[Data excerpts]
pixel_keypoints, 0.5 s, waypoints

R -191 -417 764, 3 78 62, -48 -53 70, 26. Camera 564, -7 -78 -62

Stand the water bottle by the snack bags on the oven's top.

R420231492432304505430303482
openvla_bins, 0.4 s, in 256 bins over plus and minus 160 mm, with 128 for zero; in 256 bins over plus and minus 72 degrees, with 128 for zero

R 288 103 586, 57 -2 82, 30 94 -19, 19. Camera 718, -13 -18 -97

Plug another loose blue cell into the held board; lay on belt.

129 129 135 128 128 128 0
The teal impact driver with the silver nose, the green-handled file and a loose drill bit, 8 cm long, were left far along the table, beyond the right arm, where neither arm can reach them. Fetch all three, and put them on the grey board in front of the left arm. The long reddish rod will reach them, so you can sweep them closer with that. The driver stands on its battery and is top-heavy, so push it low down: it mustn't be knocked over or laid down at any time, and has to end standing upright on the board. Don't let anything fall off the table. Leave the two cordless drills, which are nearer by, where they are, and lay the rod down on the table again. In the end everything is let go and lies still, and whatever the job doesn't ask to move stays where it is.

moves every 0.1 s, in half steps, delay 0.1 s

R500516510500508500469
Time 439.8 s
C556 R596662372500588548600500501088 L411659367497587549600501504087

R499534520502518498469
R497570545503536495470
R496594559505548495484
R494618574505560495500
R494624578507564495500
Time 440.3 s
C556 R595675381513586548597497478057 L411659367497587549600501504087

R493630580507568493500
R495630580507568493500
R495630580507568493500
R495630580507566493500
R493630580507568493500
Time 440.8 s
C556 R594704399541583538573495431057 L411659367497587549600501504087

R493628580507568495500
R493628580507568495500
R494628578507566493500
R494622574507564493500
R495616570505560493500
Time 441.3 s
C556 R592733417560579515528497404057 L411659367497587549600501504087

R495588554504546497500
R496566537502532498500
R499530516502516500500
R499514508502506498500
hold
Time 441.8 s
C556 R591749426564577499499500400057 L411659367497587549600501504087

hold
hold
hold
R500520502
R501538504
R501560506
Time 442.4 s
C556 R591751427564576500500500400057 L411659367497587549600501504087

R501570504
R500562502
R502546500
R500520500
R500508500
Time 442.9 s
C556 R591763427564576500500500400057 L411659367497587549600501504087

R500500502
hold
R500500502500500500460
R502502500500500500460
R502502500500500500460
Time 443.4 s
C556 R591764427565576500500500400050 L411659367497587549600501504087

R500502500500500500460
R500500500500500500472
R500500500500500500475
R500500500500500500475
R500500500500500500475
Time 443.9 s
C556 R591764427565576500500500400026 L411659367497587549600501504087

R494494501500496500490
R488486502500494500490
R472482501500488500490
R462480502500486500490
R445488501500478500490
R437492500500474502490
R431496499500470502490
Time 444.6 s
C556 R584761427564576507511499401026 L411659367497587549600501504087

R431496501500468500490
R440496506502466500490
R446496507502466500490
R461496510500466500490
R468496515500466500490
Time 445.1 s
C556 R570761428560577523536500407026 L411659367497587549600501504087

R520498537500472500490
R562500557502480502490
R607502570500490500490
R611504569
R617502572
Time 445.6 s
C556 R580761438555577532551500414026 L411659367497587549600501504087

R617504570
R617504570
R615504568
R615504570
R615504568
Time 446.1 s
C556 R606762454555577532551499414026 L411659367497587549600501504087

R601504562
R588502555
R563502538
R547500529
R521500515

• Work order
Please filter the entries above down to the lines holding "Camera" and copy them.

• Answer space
R -191 -417 764, 3 78 62, -48 -53 70, 26. Camera 564, -7 -78 -62
R 288 103 586, 57 -2 82, 30 94 -19, 19. Camera 718, -13 -18 -97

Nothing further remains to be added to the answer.